Reviews

Angel Milk – Télepopmusik

Label: Capitol/Emi

A panda in a wood playing a trumpet. Not a hugely conclusive lead-in to the album, but neither is it misleading. The same, bright starry nature-loving, creature loving cuddliness and surrealism that earmarks the Michel Gondrey directed videos to Bjork’s Bachelorette, Hyperballad and Human Nature is a spirit that’s continued here. Grand orchestral sweepscapes, weeping strings, giddy and ever so slightly discordant sequencer noises, brooding ambient passages and the rasping vocal purr of Angela McCluskey – like Bjork – but without the needless yelps – and like Nina Simone, even down the gratuitous big band flourishes on ‘Love’s Almighty’.

Feel like you’ve been somewhere like this before? Well you have. The band’s last album, ‘Genetic World’ plotted a very similar course and though fans are likely to be grateful that ‘Angel Milk’ enjoys a similar voyage of discovery, more critical minds might find themselves disappointed that the band have failed to force the boundaries still further. The gentle incandescence of tracks like ‘Brighton Beach’ and ‘Close’ fail to offend, but by that same token they fail to seduce you either. The success of tracks like ‘Breathe’ was assured by a perfectly balanced formula of mood and melody – and whilst much on this album has mood, the dissolute grandeur of the whole undertaking seems to have stripped it of the tunes.
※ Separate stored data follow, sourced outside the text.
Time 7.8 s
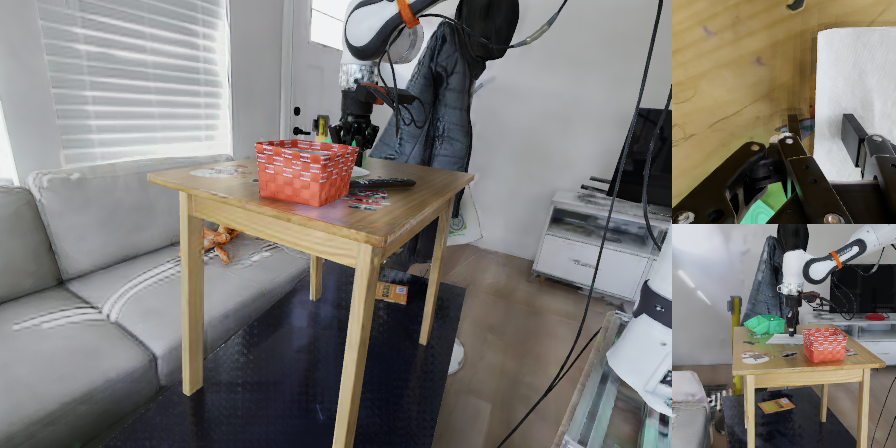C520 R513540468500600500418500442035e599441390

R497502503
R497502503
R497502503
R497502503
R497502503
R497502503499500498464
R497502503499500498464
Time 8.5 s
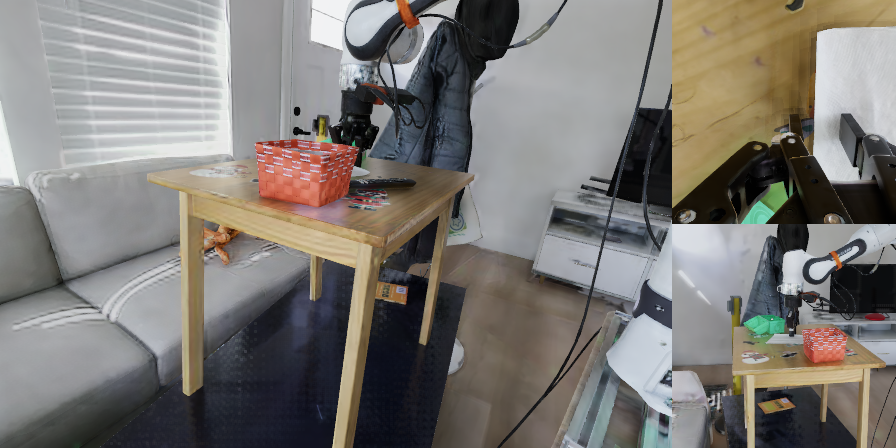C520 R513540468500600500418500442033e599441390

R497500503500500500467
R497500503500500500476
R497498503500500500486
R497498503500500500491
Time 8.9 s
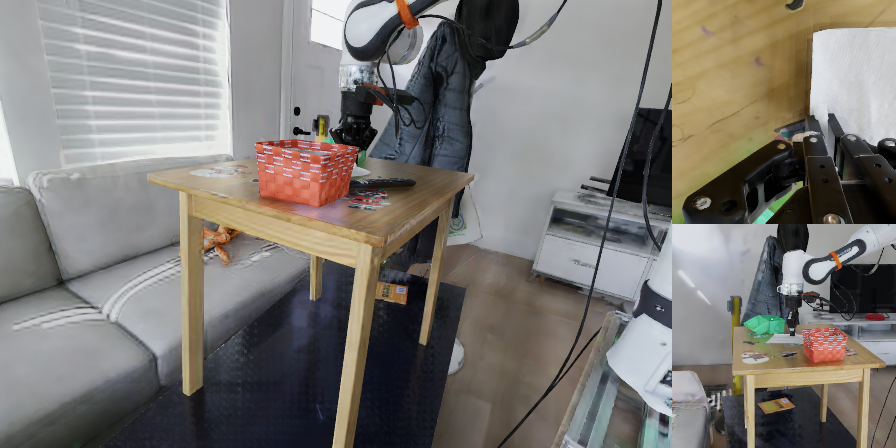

Like a picture without a foreground, a film without a cast the album coasts along in a perfectly agreeable fashion without really involving the listener at all. You’re impressed by all the effects, the attention to detail and the vivid flourishes of the strokes but you fail to be moved.

If you ask me, the album fails to really monopolise on the tremendous introduction provided by trumpet playing Panda. But what could ever follow that?